Gradient checkpointing compatibility: LoRA works with gradient checkpointing (recomputing activations during backward pass to save memory). Frozen base weights + LoRA adapters + gradient checkpointing is the practical recipe for fine-tuning large models on limited hardware.

When not to use LoRA

When you need to inject genuinely new knowledge. LoRA adapts how the model uses what it already knows. If you're fine-tuning on a domain where the base model has essentially no pretrained signal — proprietary internal terminology, a new programming language, specialized mathematical notation — the low-rank parameterization may not have the capacity to represent what's needed. Full fine-tuning or RAG is the right answer.

When your task requires very few examples. If you have fewer than a few hundred examples, few-shot prompting often outperforms fine-tuning. The fine-tuning signal isn't sufficient to make gradient-based adaptation reliable. Test prompting first.

When adapter overhead matters at inference. Unmerged adapter inference has overhead. If you're running a latency-critical application at p99, the extra matrix operations appear in your latency budget. Merge the adapters or benchmark the overhead explicitly before going to production.

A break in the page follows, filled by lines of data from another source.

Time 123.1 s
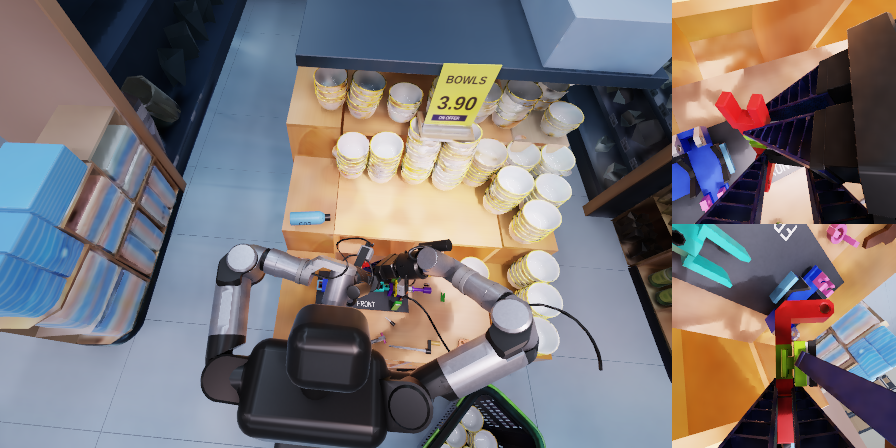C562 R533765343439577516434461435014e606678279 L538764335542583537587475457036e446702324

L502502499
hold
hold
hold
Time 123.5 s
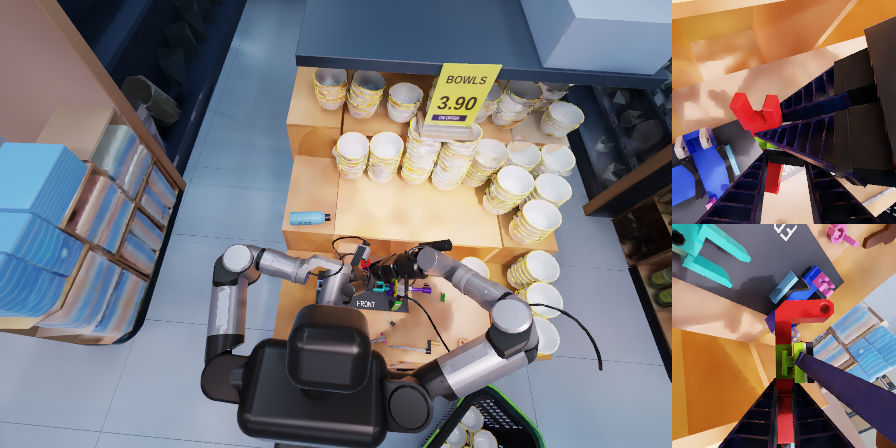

When you need tight guarantees on output format. LoRA is a soft constraint — it nudges the model's behavior, but the base model's priors still influence outputs significantly. If you need structured extraction that must parse reliably or code generation that must compile, constrained decoding or output validation is a more reliable mechanism than hoping fine-tuning covers all edge cases.

When you're fine-tuning an already-aligned model for sensitive use cases. Fine-tuning a model that's been through RLHF can degrade its safety properties. The base model's refusal behaviors and harmlessness training are part of its weight distribution; LoRA over an aligned model can suppress those behaviors if your fine-tuning data contains outputs the aligned model would normally decline. This is a real concern in production deployments that serve fine-tuned models at scale.

What the paper gets right that implementations miss

The rank sensitivity result deserves more attention than it gets. Most LoRA tutorials say "try r=8 or r=16" without noting that the paper shows r=4 is nearly identical to r=64 on most tasks. The implication: if you're seeing meaningful quality degradation at r=4, it's more likely a learning rate or data quality issue than a rank capacity issue. Chase the data and the learning rate before increasing r.

The α/r scaling convention is there for ablation cleanliness. Once you've settled on a rank, α can be tuned like a learning rate multiplier. The practical guidance — set α=r, don't touch it — is correct for initial experiments; it's not a permanent constraint.

The choice of which weight matrices to adapt is not a default to copy-paste. The paper ran the ablation. For GPT-3 fine-tuning, adapting W_q and W_v across all layers outperformed adapting all matrices in a subset of layers. Your model architecture may behave differently. Run a small ablation if you care about maximizing quality per trainable parameter.

The broader point: LoRA's simplicity is its strength. A low-rank reparameterization of the weight update, zero-initialized so training starts from the pretrained model, scaled to control adaptation magnitude. The implementations that add complexity on top of this (multiple adapter ranks per layer, dynamic rank allocation, adapter merging strategies) are solving real problems, but they're solving problems that the base LoRA formulation mostly doesn't have for standard fine-tuning tasks. Start simple.

References:

Hu, E. J., Shen, Y., Wallis, P., Allen-Zhu, Z., Li, Y., Wang, S., Wang, L., & Chen, W. (2022). LoRA: Low-Rank Adaptation of Large Language Models. ICLR 2022.
Aghajanyan, A., Zettlemoyer, L., & Gupta, S. (2021). Intrinsic Dimensionality Explains the Effectiveness of Language Model Fine-Tuning. ACL 2021.
Dettmers, T., Pagnoni, A., Holtzman, A., & Zettlemoyer, L. (2023). QLoRA: Efficient Finetuning of Quantized LLMs. NeurIPS 2023.